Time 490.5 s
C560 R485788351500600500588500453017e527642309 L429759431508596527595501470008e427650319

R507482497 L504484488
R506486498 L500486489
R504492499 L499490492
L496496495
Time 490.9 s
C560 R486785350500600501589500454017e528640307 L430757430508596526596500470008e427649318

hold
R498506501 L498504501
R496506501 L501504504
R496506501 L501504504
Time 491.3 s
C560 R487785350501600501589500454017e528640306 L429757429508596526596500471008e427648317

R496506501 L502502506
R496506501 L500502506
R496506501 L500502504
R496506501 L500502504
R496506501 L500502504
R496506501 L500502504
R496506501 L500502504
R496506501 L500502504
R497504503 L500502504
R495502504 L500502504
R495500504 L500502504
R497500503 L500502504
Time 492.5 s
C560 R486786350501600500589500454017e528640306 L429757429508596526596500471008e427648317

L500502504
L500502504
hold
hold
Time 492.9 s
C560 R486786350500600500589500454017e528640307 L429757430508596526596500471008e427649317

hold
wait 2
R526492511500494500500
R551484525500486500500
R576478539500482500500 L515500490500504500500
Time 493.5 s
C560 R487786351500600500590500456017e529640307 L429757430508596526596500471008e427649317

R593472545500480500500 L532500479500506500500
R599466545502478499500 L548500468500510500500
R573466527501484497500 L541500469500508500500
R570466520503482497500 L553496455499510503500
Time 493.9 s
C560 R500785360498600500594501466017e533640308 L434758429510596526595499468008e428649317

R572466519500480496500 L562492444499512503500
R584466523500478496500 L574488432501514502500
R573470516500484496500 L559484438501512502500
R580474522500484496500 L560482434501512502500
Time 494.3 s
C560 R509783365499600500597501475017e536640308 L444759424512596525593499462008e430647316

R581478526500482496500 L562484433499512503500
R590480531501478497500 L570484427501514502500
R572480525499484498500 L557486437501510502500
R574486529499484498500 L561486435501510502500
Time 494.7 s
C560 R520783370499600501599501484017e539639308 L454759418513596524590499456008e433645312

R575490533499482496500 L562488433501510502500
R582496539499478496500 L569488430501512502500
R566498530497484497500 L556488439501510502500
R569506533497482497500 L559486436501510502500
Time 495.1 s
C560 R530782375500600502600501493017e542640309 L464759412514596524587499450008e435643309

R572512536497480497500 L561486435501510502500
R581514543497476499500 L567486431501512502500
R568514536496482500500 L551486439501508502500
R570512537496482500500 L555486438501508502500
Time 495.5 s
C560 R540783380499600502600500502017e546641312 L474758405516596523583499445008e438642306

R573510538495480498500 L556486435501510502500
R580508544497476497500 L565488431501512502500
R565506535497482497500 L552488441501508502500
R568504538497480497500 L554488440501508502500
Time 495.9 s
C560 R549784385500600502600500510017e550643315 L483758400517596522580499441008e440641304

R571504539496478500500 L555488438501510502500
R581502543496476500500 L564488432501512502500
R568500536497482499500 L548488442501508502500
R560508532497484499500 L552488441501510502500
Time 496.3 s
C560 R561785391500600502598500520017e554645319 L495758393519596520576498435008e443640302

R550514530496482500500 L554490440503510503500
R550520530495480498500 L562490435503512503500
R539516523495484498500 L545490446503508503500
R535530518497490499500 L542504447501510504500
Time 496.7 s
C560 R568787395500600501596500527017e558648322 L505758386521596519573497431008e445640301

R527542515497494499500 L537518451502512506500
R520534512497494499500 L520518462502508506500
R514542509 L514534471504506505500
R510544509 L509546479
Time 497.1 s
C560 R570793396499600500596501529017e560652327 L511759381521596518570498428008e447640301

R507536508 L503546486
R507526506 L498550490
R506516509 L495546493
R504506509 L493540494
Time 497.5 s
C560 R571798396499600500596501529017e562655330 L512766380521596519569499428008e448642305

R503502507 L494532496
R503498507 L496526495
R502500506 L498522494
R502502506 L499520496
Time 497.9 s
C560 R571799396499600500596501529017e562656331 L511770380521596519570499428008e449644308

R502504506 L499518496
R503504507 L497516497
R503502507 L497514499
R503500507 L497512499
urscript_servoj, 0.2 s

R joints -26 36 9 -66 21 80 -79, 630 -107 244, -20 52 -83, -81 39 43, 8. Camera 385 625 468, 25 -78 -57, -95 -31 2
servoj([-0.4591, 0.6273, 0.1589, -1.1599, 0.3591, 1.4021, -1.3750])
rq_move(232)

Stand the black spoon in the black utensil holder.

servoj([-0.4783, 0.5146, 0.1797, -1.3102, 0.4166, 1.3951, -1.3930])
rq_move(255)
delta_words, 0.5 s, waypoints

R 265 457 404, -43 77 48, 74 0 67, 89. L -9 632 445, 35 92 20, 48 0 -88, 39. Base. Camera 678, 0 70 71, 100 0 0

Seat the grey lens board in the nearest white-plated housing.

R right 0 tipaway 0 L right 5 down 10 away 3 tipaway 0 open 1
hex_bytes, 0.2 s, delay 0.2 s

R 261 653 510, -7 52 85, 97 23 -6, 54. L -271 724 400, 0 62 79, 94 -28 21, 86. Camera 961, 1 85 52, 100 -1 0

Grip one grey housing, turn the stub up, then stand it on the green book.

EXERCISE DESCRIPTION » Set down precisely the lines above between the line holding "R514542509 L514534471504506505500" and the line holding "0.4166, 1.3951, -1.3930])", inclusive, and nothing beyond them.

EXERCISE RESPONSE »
R514542509 L514534471504506505500
R510544509 L509546479
Time 497.1 s
C560 R570793396499600500596501529017e560652327 L511759381521596518570498428008e447640301

R507536508 L503546486
R507526506 L498550490
R506516509 L495546493
R504506509 L493540494
Time 497.5 s
C560 R571798396499600500596501529017e562655330 L512766380521596519569499428008e448642305

R503502507 L494532496
R503498507 L496526495
R502500506 L498522494
R502502506 L499520496
Time 497.9 s
C560 R571799396499600500596501529017e562656331 L511770380521596519570499428008e449644308

R502504506 L499518496
R503504507 L497516497
R503502507 L497514499
R503500507 L497512499
urscript_servoj, 0.2 s

R joints -26 36 9 -66 21 80 -79, 630 -107 244, -20 52 -83, -81 39 43, 8. Camera 385 625 468, 25 -78 -57, -95 -31 2
servoj([-0.4591, 0.6273, 0.1589, -1.1599, 0.3591, 1.4021, -1.3750])
rq_move(232)

Stand the black spoon in the black utensil holder.

servoj([-0.4783, 0.5146, 0.1797, -1.3102, 0.4166, 1.3951, -1.3930])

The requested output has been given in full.